In Anwesenheit der norwegischen Kronprinzessin wird auf der Frankfurter Buchmesse die Revolution gefeiert und Heiko Maas spricht von der Janusköpfigkeit des Internets.

Frankfurt/Main - Würde man die Grußformeln, die den vielen Reden während der Messe vorangehen, einfach weglassen, das ganze könnte wohl um einen Tag kürzer werden. Allerdings hat man auch nicht immer Königliche Hoheiten wie die norwegische Kronprinzessin Mette Marit und ihren Gemahl um sich. In einem wunderschönen blauen Kleid wird sie im Laufe der Eröffnungsfeier vor einem ebenso blauen Hintergrund ein Gedicht des Dichters Olav H. Hauge rezitieren, auf dem das Motto des norwegischen Gastauftritts basiert: „Der Traum in uns“. Und wie sie das tut, verrät eine Vertrautheit im Umgang mit dem dichterischen Wort. Angesichts des tadellos sitzenden Kleides könnte man in politischer Hinsicht auf dumme Gedanken kommen, in Erinnerung an die Kanzlerinnenhose, die bei der letzten Eröffnung vor zwei Jahren an gleicher Stelle zu besichtigen war. Da könnte man die Losung, unter der die Buchmesse in diesem Jahr nordwärts in See sticht geradezu wenig feinfühlig empfinden: „Create your Revolution“. Aber natürlich ist das nicht böse gemeint.

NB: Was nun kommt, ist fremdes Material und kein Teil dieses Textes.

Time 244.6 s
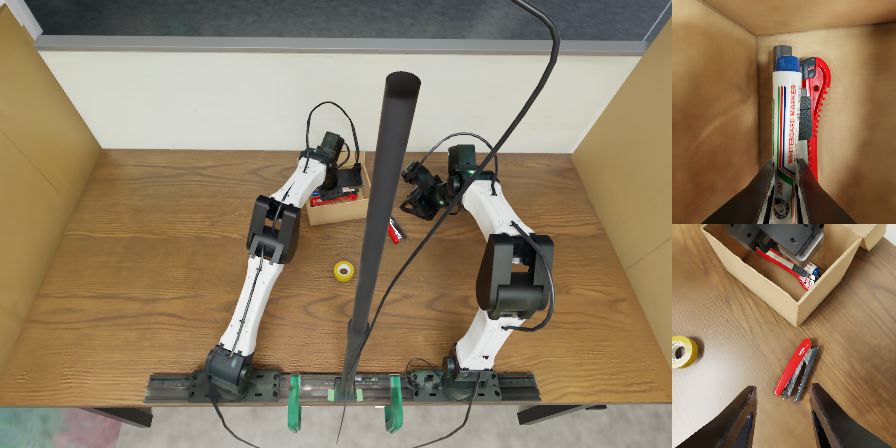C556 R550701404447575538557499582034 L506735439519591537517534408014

Maas spricht von Janusköpfigkeit des Internets

Was darunter zu verstehen ist, führen die fünf Vorredner, die Mette Marits Auftritt vorausgehen, auf jeweils unterschiedliche Weise aus. Denn das gehört auch zu diesem Ritual, ein kolossaler Redewettstreit: insgesamt acht aufeinanderfolgende Beiträge von Exzellenzen, Bürgermeistern, Ministerpräsidenten, Würden- und Funktionsträgern. Der Hintergrund ist ernst. Klinken wir uns beim Bundesaußenminister Heiko Maas ein, der auf die Janusköpfigkeit der digitalisierten Welt hinweist. Ohne soziale Medien hätte ein revolutionärer Wandel im Sudan nicht stattgefunden. Anderseits haben sich die Attentäter von Utoya, Christchurch und Halle im Netz radikalisiert. Die Digitalisierung habe einem Leben in Blasen Vorschub geleistet. Lesen aber zwinge zur Anteilnahme und bringe die Blase zum Platzen – ein revolutionärer Akt.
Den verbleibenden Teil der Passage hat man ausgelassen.